Even though he didn’t have time to make many significant changes, proof that Rabin was correct came in October 2000, five years after Rabin was assassinated. At the time, Ehud Barak’s government was coping with violent riots in the Arab sector. The trigger for the October riots was, of course, nationalist identification by Arab Israelis with the Palestinians at the beginning of the second intifada. However, the Orr Commission of Inquiry that examined the bloody events in which 13 Arab citizens were killed devoted entire chapters of their report to the deep-seated reasons that led to the disturbances: the gaps between Jews and Arabs, inequality and neglect that were fertile grounds on which frustration and polarization grew. Even the Shin Bet, the body that tries to decipher deep social issues for reasons of security, believes that more equality will lead to less violence.

Former chief of the Shin Bet, Yuval Diskin, said in 2012 that the integration of Arab Israelis is more important than the Iranian threat.

The conclusions of the Orr Commission were not fully implemented, certainly not with regard to the allocation of funding to reduce social gaps between Arabs and Jews. The short-sightedness of the prime minister prevented the committee members from understanding that investing significantly in the Arab sector will not only serve simple social justice, but also offer part of the solution to Israel’s domestic security tensions. Almost every committee or study, from education to health, from policing to crime, that examined the gaps between Arabs and Jews and their long-term consequences came to the same conclusion. Yet Israeli governments still ignore the elephant in the room.

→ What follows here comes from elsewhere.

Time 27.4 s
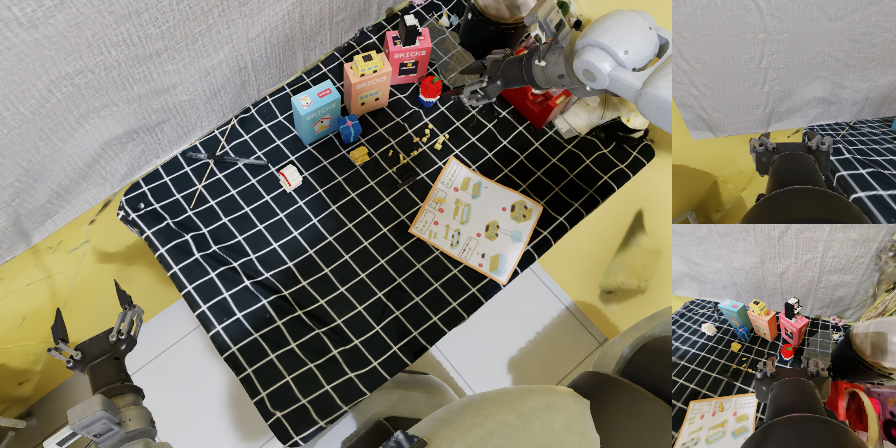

In this context, real changes are unlikely, especially once the topic disappears from the public agenda. Tibi’s friends in the Joint List could have worked together to publicize the subject on the social networks and in interviews, but they did not even make an appearance in the Knesset. It may be because of power struggles within the party, but it is hard to ignore the obvious: The Arab Knesset members show up when it comes to the conflict with the Palestinians, but fail to do so on social issues that affect Arab Israelis.